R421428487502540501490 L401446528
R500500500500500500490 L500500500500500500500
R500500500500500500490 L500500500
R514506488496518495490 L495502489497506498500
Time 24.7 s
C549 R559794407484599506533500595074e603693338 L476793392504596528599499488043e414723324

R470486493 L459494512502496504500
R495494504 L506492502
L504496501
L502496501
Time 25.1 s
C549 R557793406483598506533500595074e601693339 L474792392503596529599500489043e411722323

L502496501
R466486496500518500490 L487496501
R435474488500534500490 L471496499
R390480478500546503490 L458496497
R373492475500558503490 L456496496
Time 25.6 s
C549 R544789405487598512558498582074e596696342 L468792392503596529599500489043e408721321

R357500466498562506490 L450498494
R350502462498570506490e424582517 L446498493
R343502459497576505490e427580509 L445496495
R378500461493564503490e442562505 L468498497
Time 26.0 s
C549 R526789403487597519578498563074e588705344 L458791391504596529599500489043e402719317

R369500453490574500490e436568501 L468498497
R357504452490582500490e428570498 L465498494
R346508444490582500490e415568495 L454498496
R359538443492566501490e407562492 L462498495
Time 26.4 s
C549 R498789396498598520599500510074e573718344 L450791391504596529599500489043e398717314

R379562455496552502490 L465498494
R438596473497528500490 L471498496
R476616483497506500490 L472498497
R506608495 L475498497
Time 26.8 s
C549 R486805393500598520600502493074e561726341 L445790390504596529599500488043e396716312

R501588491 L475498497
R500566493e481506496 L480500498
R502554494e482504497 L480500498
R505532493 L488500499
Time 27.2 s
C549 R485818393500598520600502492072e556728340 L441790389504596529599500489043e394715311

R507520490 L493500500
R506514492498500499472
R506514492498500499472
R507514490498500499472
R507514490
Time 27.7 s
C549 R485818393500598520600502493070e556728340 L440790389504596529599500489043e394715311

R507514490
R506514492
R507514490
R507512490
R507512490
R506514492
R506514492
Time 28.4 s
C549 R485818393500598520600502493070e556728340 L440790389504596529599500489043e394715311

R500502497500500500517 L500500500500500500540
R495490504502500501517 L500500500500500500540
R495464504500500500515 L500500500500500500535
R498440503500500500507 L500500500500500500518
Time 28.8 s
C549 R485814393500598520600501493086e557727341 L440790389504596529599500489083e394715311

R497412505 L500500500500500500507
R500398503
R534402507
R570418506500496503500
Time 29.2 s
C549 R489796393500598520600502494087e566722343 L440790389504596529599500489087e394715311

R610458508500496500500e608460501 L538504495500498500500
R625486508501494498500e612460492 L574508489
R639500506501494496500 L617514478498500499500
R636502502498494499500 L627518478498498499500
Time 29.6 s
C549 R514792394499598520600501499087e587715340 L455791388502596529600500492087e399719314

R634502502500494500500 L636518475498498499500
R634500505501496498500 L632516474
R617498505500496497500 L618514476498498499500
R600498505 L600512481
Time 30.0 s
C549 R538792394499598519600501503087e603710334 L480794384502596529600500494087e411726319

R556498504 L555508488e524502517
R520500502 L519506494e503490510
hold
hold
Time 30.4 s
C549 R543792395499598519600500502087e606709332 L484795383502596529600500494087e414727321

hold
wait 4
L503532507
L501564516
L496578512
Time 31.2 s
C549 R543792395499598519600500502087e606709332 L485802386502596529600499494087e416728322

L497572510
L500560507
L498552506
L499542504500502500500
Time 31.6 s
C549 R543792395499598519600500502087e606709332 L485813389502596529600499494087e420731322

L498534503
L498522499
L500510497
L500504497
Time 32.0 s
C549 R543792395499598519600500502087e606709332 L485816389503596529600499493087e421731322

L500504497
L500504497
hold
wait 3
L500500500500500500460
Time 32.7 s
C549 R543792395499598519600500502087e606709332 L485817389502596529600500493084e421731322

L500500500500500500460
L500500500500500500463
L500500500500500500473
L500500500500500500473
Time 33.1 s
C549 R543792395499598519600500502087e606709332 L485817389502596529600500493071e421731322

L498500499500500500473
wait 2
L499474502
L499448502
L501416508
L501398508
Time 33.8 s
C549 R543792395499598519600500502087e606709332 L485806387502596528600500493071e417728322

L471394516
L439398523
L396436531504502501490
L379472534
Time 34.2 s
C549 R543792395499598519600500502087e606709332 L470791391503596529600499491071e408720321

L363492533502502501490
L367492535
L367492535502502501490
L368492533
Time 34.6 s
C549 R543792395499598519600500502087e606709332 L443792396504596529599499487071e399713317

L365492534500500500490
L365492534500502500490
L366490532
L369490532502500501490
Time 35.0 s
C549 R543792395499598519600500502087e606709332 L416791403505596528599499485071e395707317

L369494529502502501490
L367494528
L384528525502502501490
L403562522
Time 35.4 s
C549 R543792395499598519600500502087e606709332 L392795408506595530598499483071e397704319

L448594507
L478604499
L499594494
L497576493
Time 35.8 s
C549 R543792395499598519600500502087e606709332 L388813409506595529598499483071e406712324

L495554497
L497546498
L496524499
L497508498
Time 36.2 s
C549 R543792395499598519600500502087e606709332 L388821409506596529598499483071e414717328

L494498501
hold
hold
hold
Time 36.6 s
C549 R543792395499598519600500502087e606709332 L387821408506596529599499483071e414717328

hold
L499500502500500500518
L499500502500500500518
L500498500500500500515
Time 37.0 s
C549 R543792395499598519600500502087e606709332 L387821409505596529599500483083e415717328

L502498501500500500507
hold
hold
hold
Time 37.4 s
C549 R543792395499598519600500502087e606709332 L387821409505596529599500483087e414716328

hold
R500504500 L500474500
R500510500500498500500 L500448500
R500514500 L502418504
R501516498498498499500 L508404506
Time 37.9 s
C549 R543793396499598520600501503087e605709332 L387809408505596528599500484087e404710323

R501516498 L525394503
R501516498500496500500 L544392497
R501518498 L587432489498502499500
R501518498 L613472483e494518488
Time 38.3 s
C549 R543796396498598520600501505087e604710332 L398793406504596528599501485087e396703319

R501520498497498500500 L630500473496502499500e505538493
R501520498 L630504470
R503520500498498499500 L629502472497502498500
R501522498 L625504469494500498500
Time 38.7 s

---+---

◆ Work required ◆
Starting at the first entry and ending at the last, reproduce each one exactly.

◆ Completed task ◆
R421428487502540501490 L401446528
R500500500500500500490 L500500500500500500500
R500500500500500500490 L500500500
R514506488496518495490 L495502489497506498500
Time 24.7 s
C549 R559794407484599506533500595074e603693338 L476793392504596528599499488043e414723324

R470486493 L459494512502496504500
R495494504 L506492502
L504496501
L502496501
Time 25.1 s
C549 R557793406483598506533500595074e601693339 L474792392503596529599500489043e411722323

L502496501
R466486496500518500490 L487496501
R435474488500534500490 L471496499
R390480478500546503490 L458496497
R373492475500558503490 L456496496
Time 25.6 s
C549 R544789405487598512558498582074e596696342 L468792392503596529599500489043e408721321

R357500466498562506490 L450498494
R350502462498570506490e424582517 L446498493
R343502459497576505490e427580509 L445496495
R378500461493564503490e442562505 L468498497
Time 26.0 s
C549 R526789403487597519578498563074e588705344 L458791391504596529599500489043e402719317

R369500453490574500490e436568501 L468498497
R357504452490582500490e428570498 L465498494
R346508444490582500490e415568495 L454498496
R359538443492566501490e407562492 L462498495
Time 26.4 s
C549 R498789396498598520599500510074e573718344 L450791391504596529599500489043e398717314

R379562455496552502490 L465498494
R438596473497528500490 L471498496
R476616483497506500490 L472498497
R506608495 L475498497
Time 26.8 s
C549 R486805393500598520600502493074e561726341 L445790390504596529599500488043e396716312

R501588491 L475498497
R500566493e481506496 L480500498
R502554494e482504497 L480500498
R505532493 L488500499
Time 27.2 s
C549 R485818393500598520600502492072e556728340 L441790389504596529599500489043e394715311

R507520490 L493500500
R506514492498500499472
R506514492498500499472
R507514490498500499472
R507514490
Time 27.7 s
C549 R485818393500598520600502493070e556728340 L440790389504596529599500489043e394715311

R507514490
R506514492
R507514490
R507512490
R507512490
R506514492
R506514492
Time 28.4 s
C549 R485818393500598520600502493070e556728340 L440790389504596529599500489043e394715311

R500502497500500500517 L500500500500500500540
R495490504502500501517 L500500500500500500540
R495464504500500500515 L500500500500500500535
R498440503500500500507 L500500500500500500518
Time 28.8 s
C549 R485814393500598520600501493086e557727341 L440790389504596529599500489083e394715311

R497412505 L500500500500500500507
R500398503
R534402507
R570418506500496503500
Time 29.2 s
C549 R489796393500598520600502494087e566722343 L440790389504596529599500489087e394715311

R610458508500496500500e608460501 L538504495500498500500
R625486508501494498500e612460492 L574508489
R639500506501494496500 L617514478498500499500
R636502502498494499500 L627518478498498499500
Time 29.6 s
C549 R514792394499598520600501499087e587715340 L455791388502596529600500492087e399719314

R634502502500494500500 L636518475498498499500
R634500505501496498500 L632516474
R617498505500496497500 L618514476498498499500
R600498505 L600512481
Time 30.0 s
C549 R538792394499598519600501503087e603710334 L480794384502596529600500494087e411726319

R556498504 L555508488e524502517
R520500502 L519506494e503490510
hold
hold
Time 30.4 s
C549 R543792395499598519600500502087e606709332 L484795383502596529600500494087e414727321

hold
wait 4
L503532507
L501564516
L496578512
Time 31.2 s
C549 R543792395499598519600500502087e606709332 L485802386502596529600499494087e416728322

L497572510
L500560507
L498552506
L499542504500502500500
Time 31.6 s
C549 R543792395499598519600500502087e606709332 L485813389502596529600499494087e420731322

L498534503
L498522499
L500510497
L500504497
Time 32.0 s
C549 R543792395499598519600500502087e606709332 L485816389503596529600499493087e421731322

L500504497
L500504497
hold
wait 3
L500500500500500500460
Time 32.7 s
C549 R543792395499598519600500502087e606709332 L485817389502596529600500493084e421731322

L500500500500500500460
L500500500500500500463
L500500500500500500473
L500500500500500500473
Time 33.1 s
C549 R543792395499598519600500502087e606709332 L485817389502596529600500493071e421731322

L498500499500500500473
wait 2
L499474502
L499448502
L501416508
L501398508
Time 33.8 s
C549 R543792395499598519600500502087e606709332 L485806387502596528600500493071e417728322

L471394516
L439398523
L396436531504502501490
L379472534
Time 34.2 s
C549 R543792395499598519600500502087e606709332 L470791391503596529600499491071e408720321

L363492533502502501490
L367492535
L367492535502502501490
L368492533
Time 34.6 s
C549 R543792395499598519600500502087e606709332 L443792396504596529599499487071e399713317

L365492534500500500490
L365492534500502500490
L366490532
L369490532502500501490
Time 35.0 s
C549 R543792395499598519600500502087e606709332 L416791403505596528599499485071e395707317

L369494529502502501490
L367494528
L384528525502502501490
L403562522
Time 35.4 s
C549 R543792395499598519600500502087e606709332 L392795408506595530598499483071e397704319

L448594507
L478604499
L499594494
L497576493
Time 35.8 s
C549 R543792395499598519600500502087e606709332 L388813409506595529598499483071e406712324

L495554497
L497546498
L496524499
L497508498
Time 36.2 s
C549 R543792395499598519600500502087e606709332 L388821409506596529598499483071e414717328

L494498501
hold
hold
hold
Time 36.6 s
C549 R543792395499598519600500502087e606709332 L387821408506596529599499483071e414717328

hold
L499500502500500500518
L499500502500500500518
L500498500500500500515
Time 37.0 s
C549 R543792395499598519600500502087e606709332 L387821409505596529599500483083e415717328

L502498501500500500507
hold
hold
hold
Time 37.4 s
C549 R543792395499598519600500502087e606709332 L387821409505596529599500483087e414716328

hold
R500504500 L500474500
R500510500500498500500 L500448500
R500514500 L502418504
R501516498498498499500 L508404506
Time 37.9 s
C549 R543793396499598520600501503087e605709332 L387809408505596528599500484087e404710323

R501516498 L525394503
R501516498500496500500 L544392497
R501518498 L587432489498502499500
R501518498 L613472483e494518488
Time 38.3 s
C549 R543796396498598520600501505087e604710332 L398793406504596528599501485087e396703319

R501520498497498500500 L630500473496502499500e505538493
R501520498 L630504470
R503520500498498499500 L629502472497502498500
R501522498 L625504469494500498500
Time 38.7 s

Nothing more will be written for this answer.